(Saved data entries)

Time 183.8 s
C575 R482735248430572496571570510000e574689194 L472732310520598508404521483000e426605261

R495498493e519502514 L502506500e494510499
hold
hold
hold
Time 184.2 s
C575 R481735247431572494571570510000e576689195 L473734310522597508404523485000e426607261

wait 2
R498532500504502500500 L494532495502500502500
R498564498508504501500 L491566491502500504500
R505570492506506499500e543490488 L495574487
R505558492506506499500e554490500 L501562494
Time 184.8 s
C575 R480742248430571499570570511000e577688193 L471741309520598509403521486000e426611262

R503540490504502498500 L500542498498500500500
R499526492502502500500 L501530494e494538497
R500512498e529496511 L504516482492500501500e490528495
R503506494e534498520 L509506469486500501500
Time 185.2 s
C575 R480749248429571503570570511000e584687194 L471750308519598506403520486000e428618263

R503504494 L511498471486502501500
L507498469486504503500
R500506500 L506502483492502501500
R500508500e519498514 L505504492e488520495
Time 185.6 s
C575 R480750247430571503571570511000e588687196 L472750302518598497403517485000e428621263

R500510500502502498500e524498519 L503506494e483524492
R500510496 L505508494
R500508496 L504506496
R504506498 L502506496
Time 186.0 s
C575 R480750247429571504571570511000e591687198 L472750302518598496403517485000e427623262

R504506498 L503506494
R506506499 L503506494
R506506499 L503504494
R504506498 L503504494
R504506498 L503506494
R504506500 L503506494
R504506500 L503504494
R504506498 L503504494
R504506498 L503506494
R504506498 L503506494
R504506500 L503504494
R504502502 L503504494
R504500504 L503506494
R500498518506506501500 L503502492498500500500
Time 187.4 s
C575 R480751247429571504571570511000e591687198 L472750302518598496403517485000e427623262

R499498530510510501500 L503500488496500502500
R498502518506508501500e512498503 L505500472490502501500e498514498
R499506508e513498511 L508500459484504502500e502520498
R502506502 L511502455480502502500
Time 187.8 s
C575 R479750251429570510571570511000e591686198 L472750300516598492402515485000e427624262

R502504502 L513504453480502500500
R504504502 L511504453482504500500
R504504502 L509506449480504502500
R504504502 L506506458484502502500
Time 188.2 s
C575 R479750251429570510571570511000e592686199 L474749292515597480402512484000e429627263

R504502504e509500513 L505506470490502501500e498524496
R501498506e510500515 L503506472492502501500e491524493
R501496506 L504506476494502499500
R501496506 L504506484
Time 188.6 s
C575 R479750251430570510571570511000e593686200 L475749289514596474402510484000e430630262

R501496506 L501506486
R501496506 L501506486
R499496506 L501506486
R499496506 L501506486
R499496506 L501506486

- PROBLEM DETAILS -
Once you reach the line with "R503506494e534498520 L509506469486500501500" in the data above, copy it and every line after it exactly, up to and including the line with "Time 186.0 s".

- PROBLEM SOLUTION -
R503506494e534498520 L509506469486500501500
Time 185.2 s
C575 R480749248429571503570570511000e584687194 L471750308519598506403520486000e428618263

R503504494 L511498471486502501500
L507498469486504503500
R500506500 L506502483492502501500
R500508500e519498514 L505504492e488520495
Time 185.6 s
C575 R480750247430571503571570511000e588687196 L472750302518598497403517485000e428621263

R500510500502502498500e524498519 L503506494e483524492
R500510496 L505508494
R500508496 L504506496
R504506498 L502506496
Time 186.0 s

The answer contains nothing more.